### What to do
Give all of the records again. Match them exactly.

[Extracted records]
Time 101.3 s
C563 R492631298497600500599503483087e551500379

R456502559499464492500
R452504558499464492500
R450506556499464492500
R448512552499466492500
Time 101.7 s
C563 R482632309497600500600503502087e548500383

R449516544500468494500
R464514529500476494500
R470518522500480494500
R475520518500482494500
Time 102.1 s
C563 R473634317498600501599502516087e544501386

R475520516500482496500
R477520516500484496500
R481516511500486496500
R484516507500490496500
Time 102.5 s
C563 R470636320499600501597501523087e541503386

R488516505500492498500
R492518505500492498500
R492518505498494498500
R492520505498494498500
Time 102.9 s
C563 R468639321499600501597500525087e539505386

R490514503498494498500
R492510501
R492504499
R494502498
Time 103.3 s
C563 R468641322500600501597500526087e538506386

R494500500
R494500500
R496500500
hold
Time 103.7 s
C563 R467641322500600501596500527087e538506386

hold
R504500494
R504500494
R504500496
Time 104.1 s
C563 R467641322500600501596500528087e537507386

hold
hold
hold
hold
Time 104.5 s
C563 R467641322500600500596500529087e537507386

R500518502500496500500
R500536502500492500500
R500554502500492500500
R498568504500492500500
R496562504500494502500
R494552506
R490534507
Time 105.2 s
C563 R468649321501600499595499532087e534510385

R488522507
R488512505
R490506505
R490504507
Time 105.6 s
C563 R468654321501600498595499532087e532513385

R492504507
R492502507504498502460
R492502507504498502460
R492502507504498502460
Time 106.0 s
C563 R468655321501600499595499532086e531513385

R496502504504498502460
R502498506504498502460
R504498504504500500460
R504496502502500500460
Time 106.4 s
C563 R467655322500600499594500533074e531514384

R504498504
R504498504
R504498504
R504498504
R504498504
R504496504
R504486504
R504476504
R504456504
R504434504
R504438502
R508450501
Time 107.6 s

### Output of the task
Time 101.3 s
C563 R492631298497600500599503483087e551500379

R456502559499464492500
R452504558499464492500
R450506556499464492500
R448512552499466492500
Time 101.7 s
C563 R482632309497600500600503502087e548500383

R449516544500468494500
R464514529500476494500
R470518522500480494500
R475520518500482494500
Time 102.1 s
C563 R473634317498600501599502516087e544501386

R475520516500482496500
R477520516500484496500
R481516511500486496500
R484516507500490496500
Time 102.5 s
C563 R470636320499600501597501523087e541503386

R488516505500492498500
R492518505500492498500
R492518505498494498500
R492520505498494498500
Time 102.9 s
C563 R468639321499600501597500525087e539505386

R490514503498494498500
R492510501
R492504499
R494502498
Time 103.3 s
C563 R468641322500600501597500526087e538506386

R494500500
R494500500
R496500500
hold
Time 103.7 s
C563 R467641322500600501596500527087e538506386

hold
R504500494
R504500494
R504500496
Time 104.1 s
C563 R467641322500600501596500528087e537507386

hold
hold
hold
hold
Time 104.5 s
C563 R467641322500600500596500529087e537507386

R500518502500496500500
R500536502500492500500
R500554502500492500500
R498568504500492500500
R496562504500494502500
R494552506
R490534507
Time 105.2 s
C563 R468649321501600499595499532087e534510385

R488522507
R488512505
R490506505
R490504507
Time 105.6 s
C563 R468654321501600498595499532087e532513385

R492504507
R492502507504498502460
R492502507504498502460
R492502507504498502460
Time 106.0 s
C563 R468655321501600499595499532086e531513385

R496502504504498502460
R502498506504498502460
R504498504504500500460
R504496502502500500460
Time 106.4 s
C563 R467655322500600499594500533074e531514384

R504498504
R504498504
R504498504
R504498504
R504498504
R504496504
R504486504
R504476504
R504456504
R504434504
R504438502
R508450501
Time 107.6 s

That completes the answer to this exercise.